None of the reports make easy reading, not least because the obstacles to town centre renewal seem so great – and while all three do contain imaginative proposals that deserve serious consideration – the latest report ‘Beyond Retail’ seems the least friendly for independent businesses hoping for a better turn of fortune.
And yet ironically, that report contains one example that throws open a completely different possibility. On page 20 of the report it cites Rotherham Borough Council as one of several councils that have sought to develop incubation opportunities for independent businesses such as pop up shops and shared retail space. Wolverhampton, Stockton-on-Tees and Tamworth have also financially supported an ‘Emporium’ in their town centres which also acts as an incubator hub.
This begs the question – never asked – as to why this cannot be a core retail offering for flourishing town centres? The obvious objection is that this approach cannot be sustained by impoverished local authorities whose services have been cut to the bone. Private investment, in hoc with multiple retailers, are the only alternatives for town centre ‘ renewal’.

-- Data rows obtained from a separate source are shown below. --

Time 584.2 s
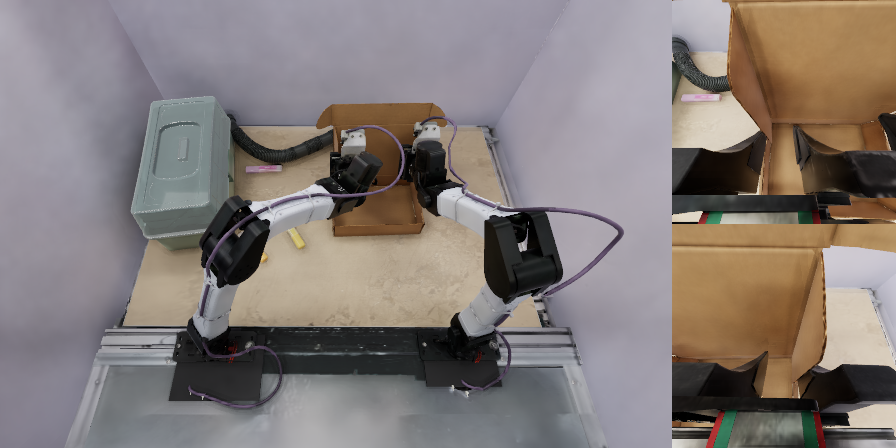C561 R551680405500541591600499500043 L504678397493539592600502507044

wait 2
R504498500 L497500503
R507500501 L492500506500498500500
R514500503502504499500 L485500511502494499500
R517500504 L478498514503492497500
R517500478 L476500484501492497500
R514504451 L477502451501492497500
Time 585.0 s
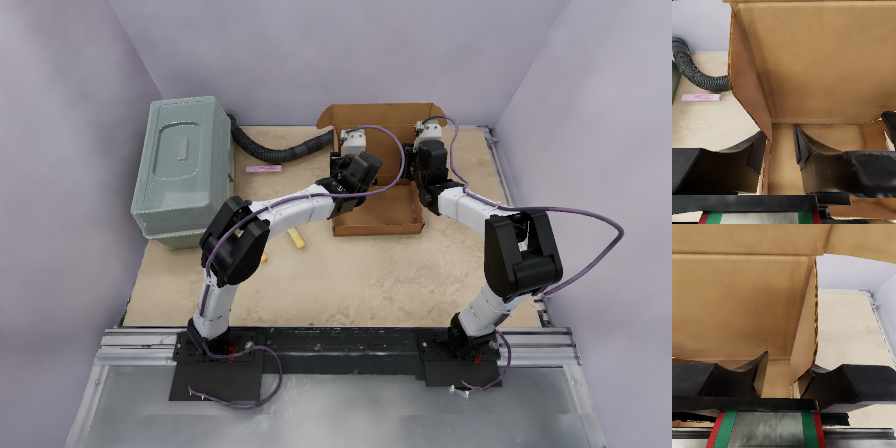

Except that we have a new kid on the block – crowdfunding. This alternative form of investment that bypasses banks and other traditional forms of finance is growing in leaps and bounds. Its impact is still only small scale and nowhere near matches the kind of financial firepower of corporate investors but this is a young form of alternative finance which is starting to change the rules of the game. What if, for instance, modest investment by local authorities could be matchfunded by crowdsourced finance from local businesses and people? Communities are key stakeholders, as are Chambers of Commerce, local landlords and larger businesses with strong local roots. At the very least they could collaborate to carve out a niche, a line in the sand, in which key town centre assets assume collective ownership that is impervious to predatory private capital from outside. Strong local ownership ensures that profits are re-invested back into their communities, not siphoned off to overpaid executives and shareholders who may not even live in the UK, let alone in the communities they claim to serve.
‘Beyond Retai’l presents the future of our town centres as a done deal. It needn’t be – and in many ways its recipes are bad for everything that speaks to local self-dependent resilient economies. Let the report serve as a reference point for some useful insights and case studies – but look elsewhere for solutions that combine community wellbeing with a vibrant independent business sector.